Introducing Frictionless Data
Overview
Teaching: 0 min
Exercises: 0 minQuestions
What will I learn during this workshop?
What are the tools that I will be using?
How will learning to use Frictionless Data benefit me?
Objectives
Understand the principles of Frictionless Data for tabular datasets.
Understand how Frictionless Data can benefit me.
Have a general understanding of what Frictionless Data can do.
Motivation
To start, why should I use Frictionless Data for my tabular datasets?
What is Frictionless Data?
Frictionless Data is a simple open source toolkit that can be used for creating well described tabular datasets.
Frictionless uses a suite of simple patterns to describe and organize tabular data. This allows Frictionless datasets to be shared and re-used between researchers.
Frictionless Data can also be combined with supporting Frictionless code libraries to build powerful workflows for extracting, transforming and loading data.
Frictionless uses CSV to store data. Each CSV file represents a table having columns and rows. JSON schemas are used to describe data, tables and datasets.
A Frictionless Dataset is distributed as a Frictionless Data Package. A Data Packages is composed of tabular CSV data files and a JSON metadata file. The data package can also include other files in any format such as images, PDFs, video.
Frictionless Data is well described data
Why is creating well described data important?
What is your experience trying to re-use datasets?
- Have you tried to use a dataset but puzzled over the meaning of a data column or a code for a value?
- Was the dataset created by you or someone else?
- Were you confident re-using these datasets, or did you abandon them?
- Have you used datasets that you were confident using? What features of these datasets helped you to re-use them?
Creating well described datasets makes it easier for us and others to re-use them. But what do we mean by a well described dataset?
A well described dataset means a dataset is accompanied by metadata. Metadata is data about the data and can include information such as:
- A data dictionary describing the tables and columns.

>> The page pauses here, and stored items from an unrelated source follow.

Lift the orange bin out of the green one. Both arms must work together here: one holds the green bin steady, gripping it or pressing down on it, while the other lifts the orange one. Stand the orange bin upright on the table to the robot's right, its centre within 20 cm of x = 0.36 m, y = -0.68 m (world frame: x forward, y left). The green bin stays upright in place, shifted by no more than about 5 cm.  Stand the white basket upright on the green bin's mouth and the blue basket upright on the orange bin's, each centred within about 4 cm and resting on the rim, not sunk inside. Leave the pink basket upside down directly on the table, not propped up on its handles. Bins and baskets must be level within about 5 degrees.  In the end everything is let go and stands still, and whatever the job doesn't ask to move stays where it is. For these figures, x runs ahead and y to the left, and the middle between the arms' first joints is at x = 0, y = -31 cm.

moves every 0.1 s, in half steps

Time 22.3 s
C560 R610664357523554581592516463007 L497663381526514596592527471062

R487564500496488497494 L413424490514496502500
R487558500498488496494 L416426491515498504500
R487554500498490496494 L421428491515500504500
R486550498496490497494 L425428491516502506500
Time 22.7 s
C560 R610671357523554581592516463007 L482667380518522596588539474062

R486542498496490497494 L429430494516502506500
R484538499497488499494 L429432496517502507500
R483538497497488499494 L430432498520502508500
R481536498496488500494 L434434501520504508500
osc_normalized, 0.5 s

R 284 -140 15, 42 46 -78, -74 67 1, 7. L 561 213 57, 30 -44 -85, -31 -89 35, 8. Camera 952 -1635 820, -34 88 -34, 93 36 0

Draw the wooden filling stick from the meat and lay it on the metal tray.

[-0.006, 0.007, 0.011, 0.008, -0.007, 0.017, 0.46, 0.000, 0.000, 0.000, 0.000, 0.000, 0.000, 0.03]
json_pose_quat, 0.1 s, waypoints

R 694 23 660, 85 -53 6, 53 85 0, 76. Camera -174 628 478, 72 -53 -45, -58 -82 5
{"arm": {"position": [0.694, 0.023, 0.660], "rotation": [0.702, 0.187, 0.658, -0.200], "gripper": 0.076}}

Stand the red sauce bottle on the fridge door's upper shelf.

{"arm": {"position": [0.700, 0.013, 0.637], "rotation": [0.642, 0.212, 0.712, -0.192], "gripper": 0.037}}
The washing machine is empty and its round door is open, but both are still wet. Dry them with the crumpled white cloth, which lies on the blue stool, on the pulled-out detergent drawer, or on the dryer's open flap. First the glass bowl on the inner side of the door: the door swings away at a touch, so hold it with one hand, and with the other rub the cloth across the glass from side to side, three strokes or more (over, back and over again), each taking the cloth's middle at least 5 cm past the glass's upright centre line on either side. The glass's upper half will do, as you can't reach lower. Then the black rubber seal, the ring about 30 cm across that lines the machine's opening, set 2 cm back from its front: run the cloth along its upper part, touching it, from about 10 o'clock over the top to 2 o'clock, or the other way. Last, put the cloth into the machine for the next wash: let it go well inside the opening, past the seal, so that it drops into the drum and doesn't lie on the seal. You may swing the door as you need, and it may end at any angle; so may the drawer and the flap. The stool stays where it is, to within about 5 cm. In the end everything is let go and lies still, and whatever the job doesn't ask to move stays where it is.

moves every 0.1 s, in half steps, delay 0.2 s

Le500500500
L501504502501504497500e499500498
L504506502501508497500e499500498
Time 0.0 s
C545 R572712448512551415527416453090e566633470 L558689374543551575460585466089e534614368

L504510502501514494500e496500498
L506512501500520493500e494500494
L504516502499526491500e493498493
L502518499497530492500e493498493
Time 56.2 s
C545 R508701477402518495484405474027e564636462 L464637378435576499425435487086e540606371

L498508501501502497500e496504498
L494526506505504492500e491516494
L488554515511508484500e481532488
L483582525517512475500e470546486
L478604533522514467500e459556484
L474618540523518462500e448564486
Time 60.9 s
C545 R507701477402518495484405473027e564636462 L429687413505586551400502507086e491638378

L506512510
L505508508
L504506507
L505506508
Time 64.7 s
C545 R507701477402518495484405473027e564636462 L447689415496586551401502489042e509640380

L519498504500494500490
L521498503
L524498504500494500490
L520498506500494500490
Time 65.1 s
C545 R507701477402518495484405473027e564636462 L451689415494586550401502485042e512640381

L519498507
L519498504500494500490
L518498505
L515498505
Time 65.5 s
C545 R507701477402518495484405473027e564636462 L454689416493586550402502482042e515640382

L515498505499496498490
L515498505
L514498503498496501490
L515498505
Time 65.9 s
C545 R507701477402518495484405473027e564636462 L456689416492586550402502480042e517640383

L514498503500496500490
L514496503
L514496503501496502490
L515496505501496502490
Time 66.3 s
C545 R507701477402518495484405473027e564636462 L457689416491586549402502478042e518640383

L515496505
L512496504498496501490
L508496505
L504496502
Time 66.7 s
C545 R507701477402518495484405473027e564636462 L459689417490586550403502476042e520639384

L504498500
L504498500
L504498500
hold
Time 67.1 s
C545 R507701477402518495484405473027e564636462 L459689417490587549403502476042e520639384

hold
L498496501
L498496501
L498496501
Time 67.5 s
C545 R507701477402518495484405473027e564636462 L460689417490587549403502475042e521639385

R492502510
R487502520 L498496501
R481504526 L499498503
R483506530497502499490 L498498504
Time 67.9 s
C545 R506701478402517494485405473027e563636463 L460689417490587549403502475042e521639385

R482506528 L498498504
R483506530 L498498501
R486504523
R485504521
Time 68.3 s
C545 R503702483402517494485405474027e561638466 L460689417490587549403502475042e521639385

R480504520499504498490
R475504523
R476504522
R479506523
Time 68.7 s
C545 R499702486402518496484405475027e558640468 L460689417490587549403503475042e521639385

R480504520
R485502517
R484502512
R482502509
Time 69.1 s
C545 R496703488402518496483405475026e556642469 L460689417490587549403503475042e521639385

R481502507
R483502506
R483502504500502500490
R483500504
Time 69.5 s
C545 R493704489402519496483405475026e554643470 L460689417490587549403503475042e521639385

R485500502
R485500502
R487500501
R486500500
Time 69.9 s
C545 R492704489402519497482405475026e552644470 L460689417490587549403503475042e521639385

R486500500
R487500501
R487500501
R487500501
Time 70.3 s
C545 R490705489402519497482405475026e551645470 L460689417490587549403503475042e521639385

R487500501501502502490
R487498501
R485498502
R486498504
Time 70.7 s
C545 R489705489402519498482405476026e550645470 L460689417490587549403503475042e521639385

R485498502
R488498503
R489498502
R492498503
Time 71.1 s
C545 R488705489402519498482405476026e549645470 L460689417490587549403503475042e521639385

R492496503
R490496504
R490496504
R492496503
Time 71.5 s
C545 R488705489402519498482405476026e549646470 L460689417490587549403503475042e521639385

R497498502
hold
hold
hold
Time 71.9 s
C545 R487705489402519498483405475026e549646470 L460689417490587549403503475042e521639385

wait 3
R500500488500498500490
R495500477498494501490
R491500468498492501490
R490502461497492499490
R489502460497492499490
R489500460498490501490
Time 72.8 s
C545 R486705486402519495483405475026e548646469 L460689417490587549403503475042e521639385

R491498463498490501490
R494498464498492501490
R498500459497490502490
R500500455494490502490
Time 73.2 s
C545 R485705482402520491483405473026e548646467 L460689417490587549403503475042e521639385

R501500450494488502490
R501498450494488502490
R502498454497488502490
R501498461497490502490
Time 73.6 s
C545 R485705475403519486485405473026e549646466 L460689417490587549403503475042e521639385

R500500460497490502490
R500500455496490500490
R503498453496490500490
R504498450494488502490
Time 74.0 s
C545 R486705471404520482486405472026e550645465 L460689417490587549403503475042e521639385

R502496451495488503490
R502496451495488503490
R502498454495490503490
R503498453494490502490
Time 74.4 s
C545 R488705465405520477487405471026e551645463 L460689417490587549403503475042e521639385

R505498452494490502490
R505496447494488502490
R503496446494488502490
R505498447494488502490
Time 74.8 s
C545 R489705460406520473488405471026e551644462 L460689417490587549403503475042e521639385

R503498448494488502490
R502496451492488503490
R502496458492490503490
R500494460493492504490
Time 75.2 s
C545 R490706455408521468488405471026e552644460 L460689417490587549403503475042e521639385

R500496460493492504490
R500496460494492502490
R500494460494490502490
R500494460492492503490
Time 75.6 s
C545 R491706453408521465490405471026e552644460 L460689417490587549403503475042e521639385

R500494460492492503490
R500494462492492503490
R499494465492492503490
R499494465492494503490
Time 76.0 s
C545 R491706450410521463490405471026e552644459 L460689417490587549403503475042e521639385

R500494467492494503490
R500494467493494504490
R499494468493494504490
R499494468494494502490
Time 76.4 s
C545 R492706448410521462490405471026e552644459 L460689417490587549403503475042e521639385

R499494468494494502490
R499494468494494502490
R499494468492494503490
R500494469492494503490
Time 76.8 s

- A description of the dataset.
- Information about the temporal and spatial coverage of the data i.e. where and when was the data collected.
- Provenance and technical information about data collection and analysis methods used.
- Conditions for re-using the dataset such as a licence and how it should be acknowledged.
- Keywords to help dataset categorisation and discovery.
- The names of people involved in the creation of the dataset.
Frictionless allows us to capture all this information or metadata using a standard JSON metadata schema.
The Dataset
The data we will be using are based on real agricultural field experiments conducted at Rothamsted Research, UK. The field experiments we will be using are small plot experiments for comparing different varieties of wheat. Wheat variety is therefore our main treatment factor. The experiments are randomised with replication meaning each plot grows one variety of wheat and each variety is grown on multiple plots with varieties allocated to plots at random.
For each plot the yield is recorded and logged to a yields.csv file. Other information for the experiment such as name, harvest area, harvest machine and varieties used is recorded in other CSV files.
The dataset has the following three files:
- experiment.csv
- varieties.csv
- yields.csv
Review the datasets
Open each of these CSV files and explore them.
- What information is stored in each file
- Do you understand the table contents
- Are you confident in re-using this data
What extra information could you provide to make this dataset easier to use for other researchers?
Frictionless Python Module
The Frictionless Python module is used for creating, editing, reading and manipulating Frictionless Data. The module is split into X parts with the following uses: 1.
In the following lessons we will be using the describe
functions to create a schema and add metadata to it.
Goals
Over the following lesson episodes we will see how Frictionless Data can be used to support FAIR data, learn how Frictionless data packages are structured and describe tabular datasets and use the Frictionless python libraries to convert our three CSV files into a Frictionless Tabular Data Package.
Key Points
Frictionless can be used to create well described datasets that can be more easily re-used by other researchers.
Metadata is used to describe a dataset.
Frictionless uses a simple JSON syntax for providing structured metadata.